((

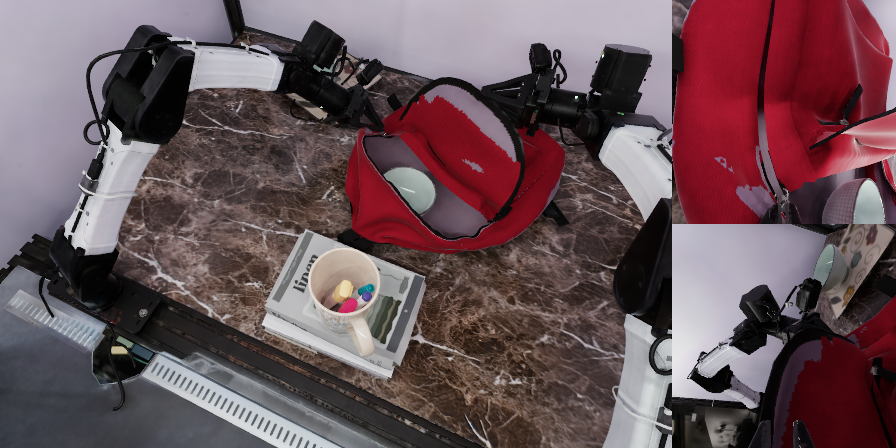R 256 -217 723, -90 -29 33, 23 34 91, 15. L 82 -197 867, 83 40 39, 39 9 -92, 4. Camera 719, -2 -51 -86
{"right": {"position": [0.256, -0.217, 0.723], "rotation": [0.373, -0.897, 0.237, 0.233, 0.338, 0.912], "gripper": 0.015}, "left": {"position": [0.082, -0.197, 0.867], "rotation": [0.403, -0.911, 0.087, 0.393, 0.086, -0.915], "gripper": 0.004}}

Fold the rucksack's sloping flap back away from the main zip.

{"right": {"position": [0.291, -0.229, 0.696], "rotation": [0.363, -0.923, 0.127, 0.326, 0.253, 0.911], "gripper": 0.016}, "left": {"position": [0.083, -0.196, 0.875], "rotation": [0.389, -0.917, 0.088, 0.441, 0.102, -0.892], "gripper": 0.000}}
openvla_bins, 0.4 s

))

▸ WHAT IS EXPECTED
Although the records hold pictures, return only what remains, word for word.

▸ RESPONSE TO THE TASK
R 256 -217 723, -90 -29 33, 23 34 91, 15. L 82 -197 867, 83 40 39, 39 9 -92, 4. Camera 719, -2 -51 -86
{"right": {"position": [0.256, -0.217, 0.723], "rotation": [0.373, -0.897, 0.237, 0.233, 0.338, 0.912], "gripper": 0.015}, "left": {"position": [0.082, -0.197, 0.867], "rotation": [0.403, -0.911, 0.087, 0.393, 0.086, -0.915], "gripper": 0.004}}

Fold the rucksack's sloping flap back away from the main zip.

{"right": {"position": [0.291, -0.229, 0.696], "rotation": [0.363, -0.923, 0.127, 0.326, 0.253, 0.911], "gripper": 0.016}, "left": {"position": [0.083, -0.196, 0.875], "rotation": [0.389, -0.917, 0.088, 0.441, 0.102, -0.892], "gripper": 0.000}}
openvla_bins, 0.4 s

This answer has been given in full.